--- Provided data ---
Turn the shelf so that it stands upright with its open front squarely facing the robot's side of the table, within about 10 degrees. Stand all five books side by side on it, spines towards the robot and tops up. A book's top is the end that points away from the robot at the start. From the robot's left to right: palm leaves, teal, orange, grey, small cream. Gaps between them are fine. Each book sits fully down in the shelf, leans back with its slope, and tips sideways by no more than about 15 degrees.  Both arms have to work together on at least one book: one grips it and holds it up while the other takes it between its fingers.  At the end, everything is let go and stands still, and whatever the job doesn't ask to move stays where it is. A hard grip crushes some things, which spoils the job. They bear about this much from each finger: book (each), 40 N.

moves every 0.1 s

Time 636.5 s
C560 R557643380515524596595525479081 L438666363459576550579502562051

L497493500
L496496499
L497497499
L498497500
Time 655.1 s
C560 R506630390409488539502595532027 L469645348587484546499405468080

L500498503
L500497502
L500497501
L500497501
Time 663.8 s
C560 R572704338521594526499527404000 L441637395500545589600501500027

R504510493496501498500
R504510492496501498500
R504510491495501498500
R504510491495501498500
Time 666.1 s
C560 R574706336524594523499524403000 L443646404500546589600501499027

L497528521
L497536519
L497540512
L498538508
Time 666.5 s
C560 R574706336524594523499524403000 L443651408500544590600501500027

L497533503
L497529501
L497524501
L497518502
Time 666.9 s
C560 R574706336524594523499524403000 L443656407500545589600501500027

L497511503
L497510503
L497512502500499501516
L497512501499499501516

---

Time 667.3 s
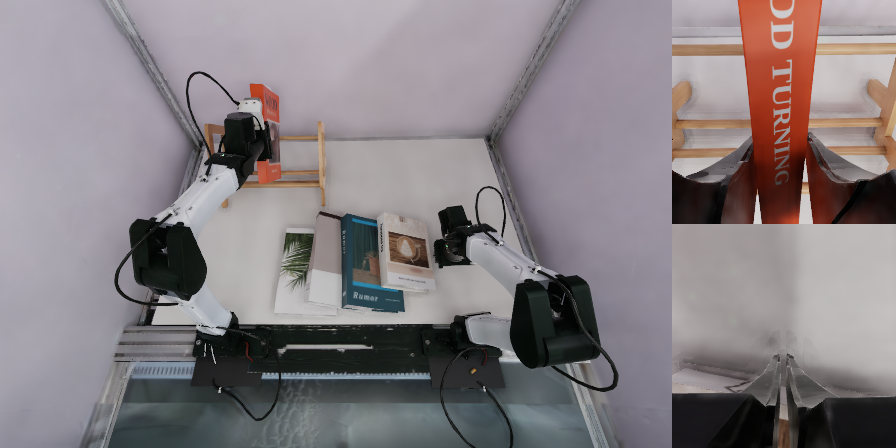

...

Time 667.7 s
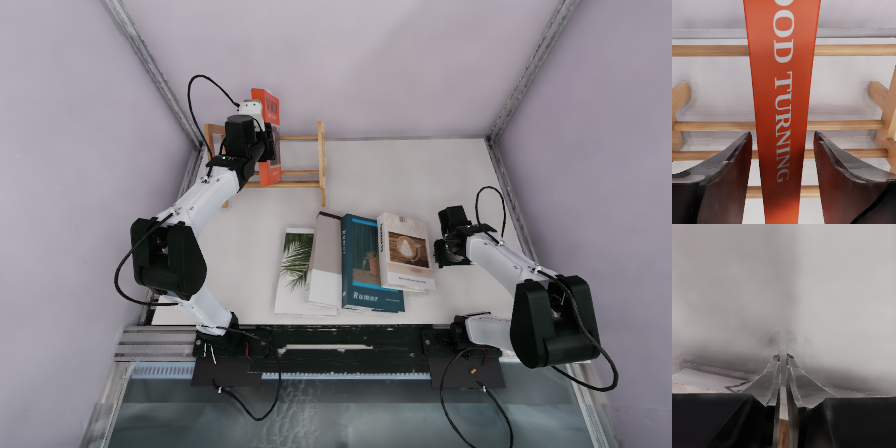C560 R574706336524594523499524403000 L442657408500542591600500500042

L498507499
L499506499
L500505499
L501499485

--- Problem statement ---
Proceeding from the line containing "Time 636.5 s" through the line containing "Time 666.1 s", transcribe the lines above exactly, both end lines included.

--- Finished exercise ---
Time 636.5 s
C560 R557643380515524596595525479081 L438666363459576550579502562051

L497493500
L496496499
L497497499
L498497500
Time 655.1 s
C560 R506630390409488539502595532027 L469645348587484546499405468080

L500498503
L500497502
L500497501
L500497501
Time 663.8 s
C560 R572704338521594526499527404000 L441637395500545589600501500027

R504510493496501498500
R504510492496501498500
R504510491495501498500
R504510491495501498500
Time 666.1 s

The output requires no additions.